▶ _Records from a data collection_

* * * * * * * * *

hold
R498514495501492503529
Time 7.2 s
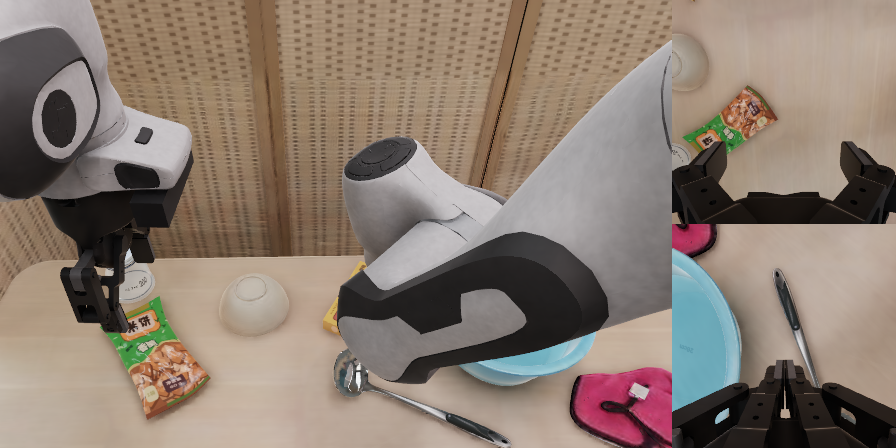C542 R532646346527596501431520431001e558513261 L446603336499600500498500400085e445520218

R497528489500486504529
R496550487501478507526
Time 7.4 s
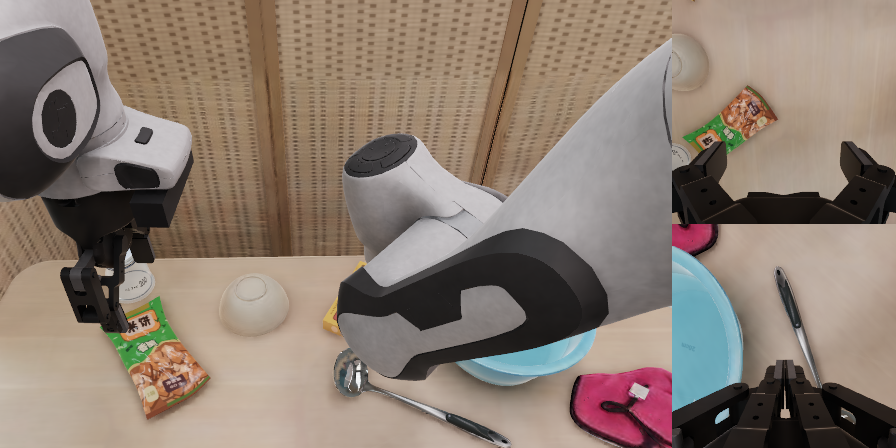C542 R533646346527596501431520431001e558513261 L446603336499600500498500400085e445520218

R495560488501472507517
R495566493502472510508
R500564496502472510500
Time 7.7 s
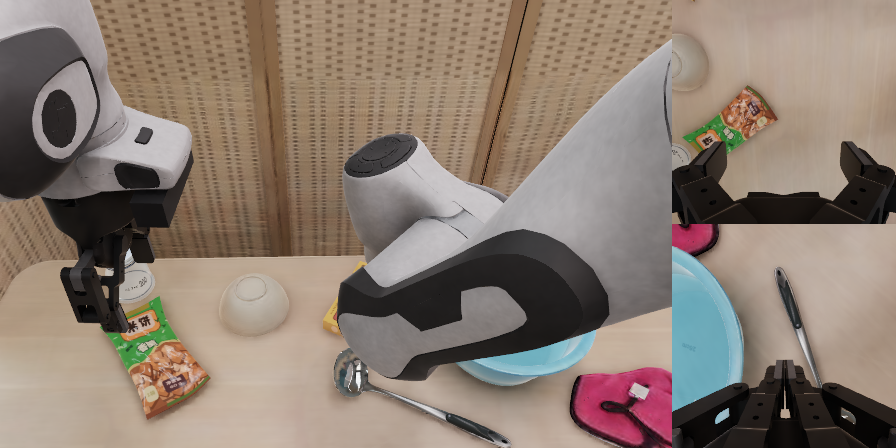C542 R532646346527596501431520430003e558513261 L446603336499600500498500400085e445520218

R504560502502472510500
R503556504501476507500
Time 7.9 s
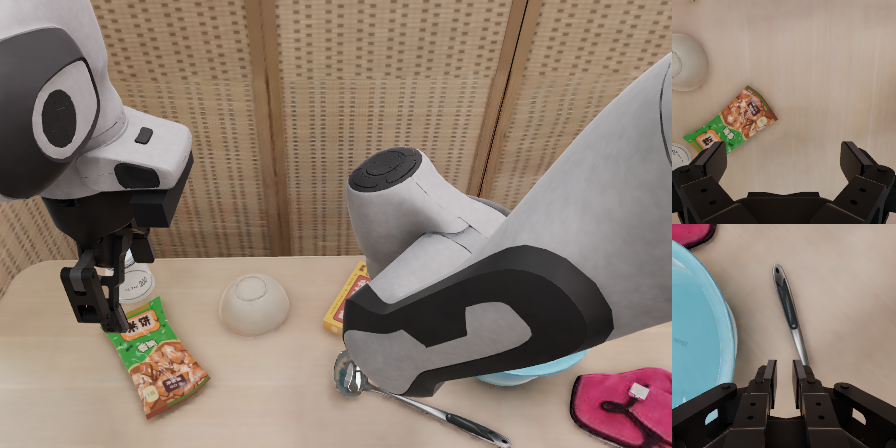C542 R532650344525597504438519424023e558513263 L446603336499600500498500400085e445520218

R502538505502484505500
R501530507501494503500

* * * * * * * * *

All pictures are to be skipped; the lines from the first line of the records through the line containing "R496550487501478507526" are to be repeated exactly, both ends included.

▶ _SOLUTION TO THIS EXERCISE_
hold
R498514495501492503529
Time 7.2 s
C542 R532646346527596501431520431001e558513261 L446603336499600500498500400085e445520218

R497528489500486504529
R496550487501478507526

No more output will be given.